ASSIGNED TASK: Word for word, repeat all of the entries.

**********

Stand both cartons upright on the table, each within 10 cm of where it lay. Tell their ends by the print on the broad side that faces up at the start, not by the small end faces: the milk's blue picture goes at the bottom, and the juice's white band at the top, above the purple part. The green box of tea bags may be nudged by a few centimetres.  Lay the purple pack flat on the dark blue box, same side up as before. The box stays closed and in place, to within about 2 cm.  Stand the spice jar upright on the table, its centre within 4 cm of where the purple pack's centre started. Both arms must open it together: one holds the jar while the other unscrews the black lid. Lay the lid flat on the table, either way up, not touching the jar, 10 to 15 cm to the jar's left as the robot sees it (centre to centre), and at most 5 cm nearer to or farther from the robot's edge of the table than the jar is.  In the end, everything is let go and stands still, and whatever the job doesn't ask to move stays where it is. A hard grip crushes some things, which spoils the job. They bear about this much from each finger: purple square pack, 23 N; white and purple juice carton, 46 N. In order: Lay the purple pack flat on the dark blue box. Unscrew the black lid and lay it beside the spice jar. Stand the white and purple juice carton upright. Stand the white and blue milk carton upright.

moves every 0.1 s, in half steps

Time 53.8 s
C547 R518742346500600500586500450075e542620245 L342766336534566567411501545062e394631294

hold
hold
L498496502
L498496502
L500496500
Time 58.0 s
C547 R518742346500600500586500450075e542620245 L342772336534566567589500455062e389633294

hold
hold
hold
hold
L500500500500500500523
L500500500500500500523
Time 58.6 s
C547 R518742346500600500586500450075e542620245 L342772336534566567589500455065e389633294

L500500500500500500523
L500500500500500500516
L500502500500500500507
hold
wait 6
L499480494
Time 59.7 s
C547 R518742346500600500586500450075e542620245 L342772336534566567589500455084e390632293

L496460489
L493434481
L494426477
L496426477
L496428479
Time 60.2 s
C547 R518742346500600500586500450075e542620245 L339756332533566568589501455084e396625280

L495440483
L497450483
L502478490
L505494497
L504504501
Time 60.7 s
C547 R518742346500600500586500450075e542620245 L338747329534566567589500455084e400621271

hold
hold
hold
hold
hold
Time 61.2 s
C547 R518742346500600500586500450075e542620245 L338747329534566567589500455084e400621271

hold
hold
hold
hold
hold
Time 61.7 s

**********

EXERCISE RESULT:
Stand both cartons upright on the table, each within 10 cm of where it lay. Tell their ends by the print on the broad side that faces up at the start, not by the small end faces: the milk's blue picture goes at the bottom, and the juice's white band at the top, above the purple part. The green box of tea bags may be nudged by a few centimetres.  Lay the purple pack flat on the dark blue box, same side up as before. The box stays closed and in place, to within about 2 cm.  Stand the spice jar upright on the table, its centre within 4 cm of where the purple pack's centre started. Both arms must open it together: one holds the jar while the other unscrews the black lid. Lay the lid flat on the table, either way up, not touching the jar, 10 to 15 cm to the jar's left as the robot sees it (centre to centre), and at most 5 cm nearer to or farther from the robot's edge of the table than the jar is.  In the end, everything is let go and stands still, and whatever the job doesn't ask to move stays where it is. A hard grip crushes some things, which spoils the job. They bear about this much from each finger: purple square pack, 23 N; white and purple juice carton, 46 N. In order: Lay the purple pack flat on the dark blue box. Unscrew the black lid and lay it beside the spice jar. Stand the white and purple juice carton upright. Stand the white and blue milk carton upright.

moves every 0.1 s, in half steps

Time 53.8 s
C547 R518742346500600500586500450075e542620245 L342766336534566567411501545062e394631294

hold
hold
L498496502
L498496502
L500496500
Time 58.0 s
C547 R518742346500600500586500450075e542620245 L342772336534566567589500455062e389633294

hold
hold
hold
hold
L500500500500500500523
L500500500500500500523
Time 58.6 s
C547 R518742346500600500586500450075e542620245 L342772336534566567589500455065e389633294

L500500500500500500523
L500500500500500500516
L500502500500500500507
hold
wait 6
L499480494
Time 59.7 s
C547 R518742346500600500586500450075e542620245 L342772336534566567589500455084e390632293

L496460489
L493434481
L494426477
L496426477
L496428479
Time 60.2 s
C547 R518742346500600500586500450075e542620245 L339756332533566568589501455084e396625280

L495440483
L497450483
L502478490
L505494497
L504504501
Time 60.7 s
C547 R518742346500600500586500450075e542620245 L338747329534566567589500455084e400621271

hold
hold
hold
hold
hold
Time 61.2 s
C547 R518742346500600500586500450075e542620245 L338747329534566567589500455084e400621271

hold
hold
hold
hold
hold
Time 61.7 s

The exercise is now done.